In Q2, our live streaming revenue was RMB 10 billion, an increase of 8% from RMB 9.3 billion in the same period last year. We further developed specialized verticals to build a diversified live streaming ecosystem. At the same time, we consistently refined the operations of our core categories and deepened the integration of short videos and live streaming, which led to greater user engagement with high-quality live streaming content.

Cost of revenues increased by 12.3% year-over-year in Q2 to RMB 15.5 billion and accounted for 44.3% of total revenue. The increase was mainly due to increased revenue sharing costs and related to taxes in line with our revenue growth, partially offset by decreases in depreciation of property and equipment and right-of-use assets and amortization of intangible assets.

In Q2, gross profit grew by 13.8% year-over-year to RMB 19.5 billion. Gross profit margin was 55.7%, an increase of 0.4 percentage points year-over-year, an increase of 1.1 percentage points sequentially.

Moving to expenses. Selling and marketing expenses increased by 4.6% year-over-year to RMB 10.5 billion, accounting for 30% of total revenue, a drop from 32.4% in Q2 last year. The increase in selling and marketing expenses was mainly due to increased spending on business promotions, including online marketing services and e-commerce business, while the decline as a percentage of total revenue was attributable to our improved operational efficiency, research and development expenses were RMB 3.4 billion, rising by 21.2% year-over-year and accounting for 9.7% of total revenue.

The increase in R&D expenses was mainly due to increased investments in AI. Administrative expenses increased by 13.3% year-over-year to RMB 897 million, accounting for 2.6% of total revenue. The increase in administrative expenses was mainly due to higher employee benefit expenses, including related share-based compensation expenses. Group level net profit for Q2 was RMB 4.9 billion. Group level adjusted net profit rose 20.1% year-over-year to RMB 5.6 billion with an adjusted net margin of 16%.

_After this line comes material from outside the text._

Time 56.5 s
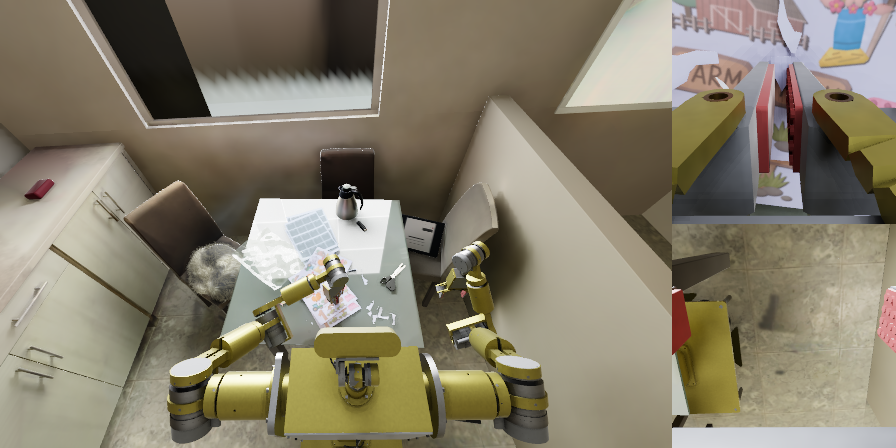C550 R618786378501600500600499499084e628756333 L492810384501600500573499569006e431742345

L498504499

As the company's profitability and cash management capabilities further improved, our cash and reserves continue to increase with cash and cash equivalents, time deposits, restricted cash and wealth management products totaling RMB 101.9 billion as of June 30, 2025. We generated a positive operating net cash flow of RMB 8.5 billion in Q2. Additionally, we actively delivered on our commitment to shareholder returns based on the market conditions.

As of June 30, we had repurchased an aggregate of approximately HKD 1.9 billion or around 38.8 million shares, which accounted for about 0.9% of our total shares outstanding within year 2025. I'd like to explain the changes we are planning to make in our GMV data disclosure. As we further diversify our e-commerce business model and revenue mix, quarterly GMV is no longer a core indicator of our e-commerce business performance. We began to release quarterly GMV figures after the company went public because we wanted to make it easier for the market to follow Kuaishou's growth trajectory as an upcoming e-commerce service platform.

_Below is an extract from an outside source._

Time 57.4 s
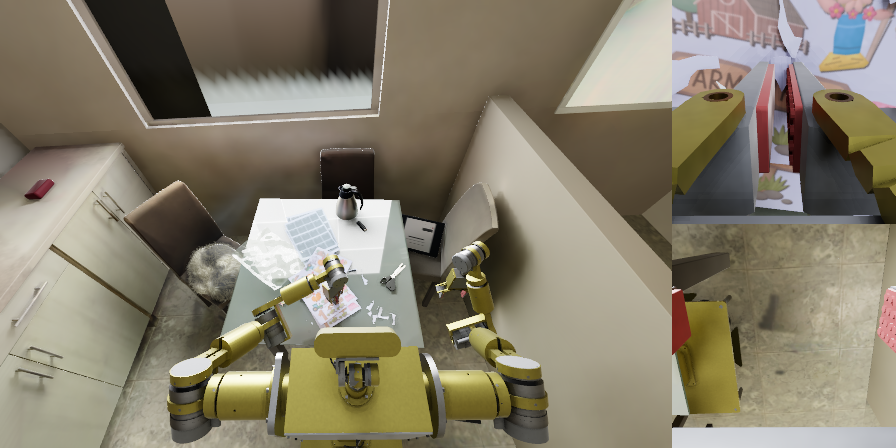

Now that this year's expected GMV exceeds RMB 1.5 trillion. Our e-commerce business will be driven by a more nuanced combination of factors going forward. These include more diverse e-commerce scenarios, AI-empowered merchant solutions and improved comprehensive experiences for e-commerce users, which cannot be fully captured by the quarterly GMV metrics alone.

As such, beginning in the first quarter of 2026, we will no longer disclose quarterly and yearly GMV separately. Hence, everyone can focus on a more comprehensive set of indicators that can better reflect the long-term value created by the company. This adjustment is aligned with our industry peers' practice and will help investors gain a more accurate understanding of our operational priorities and long-term strategies. We will still disclose GMV data in our third and fourth quarter reports this year and annual report of 2025 as we have been doing to ensure the market has sufficient time to process and adapt to this adjustment.

In summary, looking ahead, we will continue to focus on user needs while remaining committed to investing in AI. We will further build our content and business ecosystem moat, maintaining solid financial performance improvements that drove the company's sustainable profitability and create long-term value for users, partners and shareholders. That concludes our prepared remarks.

Operator, now let's open the call for questions.

Operator

[Operator Instructions]

[Interpreted] Your first question comes from Lincoln Kong of Goldman Sachs.

L
Lincoln Kong
analyst

[Interpreted] So my question is about the Kling AI. We have seen Kling AI second quarter, the revenue keep accelerating. Could management elaborate what the major use cases for Kling AI users at the moment? In future, how should we think about the potential breakthrough and upgrade areas? What's the growth strategy for Kling AI in the future?

Y
Yixiao Cheng
executive

[Interpreted]

Thanks for the question. Currently, Kling AI's users include both mass creators with an interest in AIGC and professional creators such as pan self-media users, designers and artists, e-commerce/advertising industry professionals and film television production studios. At the moment, Kling AI's major paying users are professional creators.

In terms of application scenarios, AIGC-driven mass creators primarily use Kling AI to produce engaging creative images or videos and share them on social networking or content platforms. Pan self-media users adopt Kling AI to quickly create short video content such as popular size content visualization. They efficiently gain traffic and achieve monetization by taking advertising orders. Designers and artists can leverage Kling AI to inspire creative ideas and explore artistic styles, helping them to create all new artwork. For e-commerce/advertising industry professionals, they use Kling AI to produce high-quality product displays and creating advertising materials at lower cost, significantly lower costs, elevating operating efficiency. As for film and television production studios, they use Kling AI for preproduction concept design, special effects and establishing shots.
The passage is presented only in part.